The Magic of Compounding Interest: How It Can Supercharge Your Savings
When most people think of compounding interest, credit cards, mortgages, and personal loans come to mind. Unfortunately, these examples work to your disadvantage as they lead to higher interest charges you must pay. But there’s another side to compounding interest that works in your favor, and you can use it to supercharge your savings starting today.
What is Compounding Interest?
Compounding interest is interest that accrues on your loan principal – the original amount you financed – and then more interest is calculated based on the new loan principal each time interest compounds. The lender determines how this type of interest compounds daily, monthly, or annually.
The more frequently interest compounds, the more you’ll pay over the loan term. For this reason, it’s crucial to make loan and credit card payments on time, every time – to avoid paying unnecessary interest and late fees.
Compounding Interest vs. Simple Interest
There are two types of interest: simple and compounding. The difference is how they are calculated.
Simple interest uses a straightforward calculation; it takes the loan principal – the amount you borrowed – and multiplies it against the interest rate over the loan term.
- For example, a $10,000 loan with 7.5% simple interest over five years would cost you $3,750 in interest. Remember that this doesn’t reflect the cost of taxes or loan fees.
Compounding interest is trickier because the interest builds on any accumulated interest.
- Using the example above, assuming you make your loan payments on time each month, you’ll pay less interest over the loan term: $2,022.77. However, if you miss one or more payments, the interest you’ll pay quickly builds. Missing payments on more complex loans results in paying interest on your loan principal and any accrued interest. So, you end up paying more interest on the loan.
Best Ways to Maximize Savings Using Compounding Interest
While these are great examples of how compounding interest works with loans, we want to focus on how to turn that interest in your favor and maximize your savings.
It’s time to show you how your money can work harder for you instead of you working harder for money. There are four easy ways to accomplish this: savings account, money market account, certificate of deposit, or treasury bond.
1. Savings and Money Market Accounts
Savings and money market accounts work similarly. The difference between the two from an interest rate perspective is that money market accounts tend to earn a higher interest yield than regular savings accounts.
Earning compound interest on your savings is calculated based on the amount in your account.
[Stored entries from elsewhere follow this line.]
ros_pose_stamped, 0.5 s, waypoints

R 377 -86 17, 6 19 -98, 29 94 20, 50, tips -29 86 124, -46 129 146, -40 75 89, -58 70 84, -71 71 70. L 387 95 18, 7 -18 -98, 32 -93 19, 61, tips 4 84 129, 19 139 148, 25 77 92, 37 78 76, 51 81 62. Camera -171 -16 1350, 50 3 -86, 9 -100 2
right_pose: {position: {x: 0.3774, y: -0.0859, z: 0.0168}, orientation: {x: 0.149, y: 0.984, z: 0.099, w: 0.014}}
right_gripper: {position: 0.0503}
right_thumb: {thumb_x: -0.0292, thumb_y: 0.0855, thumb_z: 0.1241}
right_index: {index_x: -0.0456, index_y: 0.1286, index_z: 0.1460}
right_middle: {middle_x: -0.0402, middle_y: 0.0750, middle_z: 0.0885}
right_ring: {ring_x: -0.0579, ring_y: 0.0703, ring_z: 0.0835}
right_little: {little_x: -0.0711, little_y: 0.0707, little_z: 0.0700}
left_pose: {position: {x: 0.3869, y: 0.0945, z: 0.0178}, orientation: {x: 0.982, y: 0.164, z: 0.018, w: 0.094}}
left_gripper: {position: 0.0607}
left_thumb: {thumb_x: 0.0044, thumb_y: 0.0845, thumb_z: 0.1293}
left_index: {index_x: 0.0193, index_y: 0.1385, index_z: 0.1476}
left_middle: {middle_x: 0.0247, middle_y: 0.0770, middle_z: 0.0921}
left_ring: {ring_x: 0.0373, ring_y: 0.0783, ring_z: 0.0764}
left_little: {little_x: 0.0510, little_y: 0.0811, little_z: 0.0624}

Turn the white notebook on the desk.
Interest generally compounds daily, and the yields are added to your account monthly. The more money you have in your account each month, the more interest you earn.
2. Certificates of Deposit
Certificates of deposit are fun when you really want to watch your money grow. They earn significantly more interest than savings and money market accounts. Make no mistake; having a savings account is essential. But adding one or more CDs will supercharge your savings faster and help you build wealth.
Remember that interest rates fluctuate, so today’s rates might change tomorrow or next week. We sometimes offer special promotional rates for CDs, too. So, watch for those and take advantage of them.
3. Treasury Bonds
Unlike savings accounts, money market accounts, and CDs, treasury bonds are a type of investment. But they do earn compound interest, which gives you a higher overall return on your investment.
Treasury bonds are a long-term investment, meaning they earn interest as they mature, which usually takes 10 years or more depending on the bond. However, unlike other investments such as stocks and mutual funds, treasury bonds are one of the safest investments available because you’ll have the full faith and credit of the U.S. government backing them.
The Final Word
You can use compounding interest to grow your wealth with the different savings vehicles mentioned above. You’ll earn more money over time by reinvesting the accrued interest into your savings.
Whether your goal is to build your net worth or save for retirement, compounding interest is a powerful tool to supercharge your savings, allowing your money to work harder for you.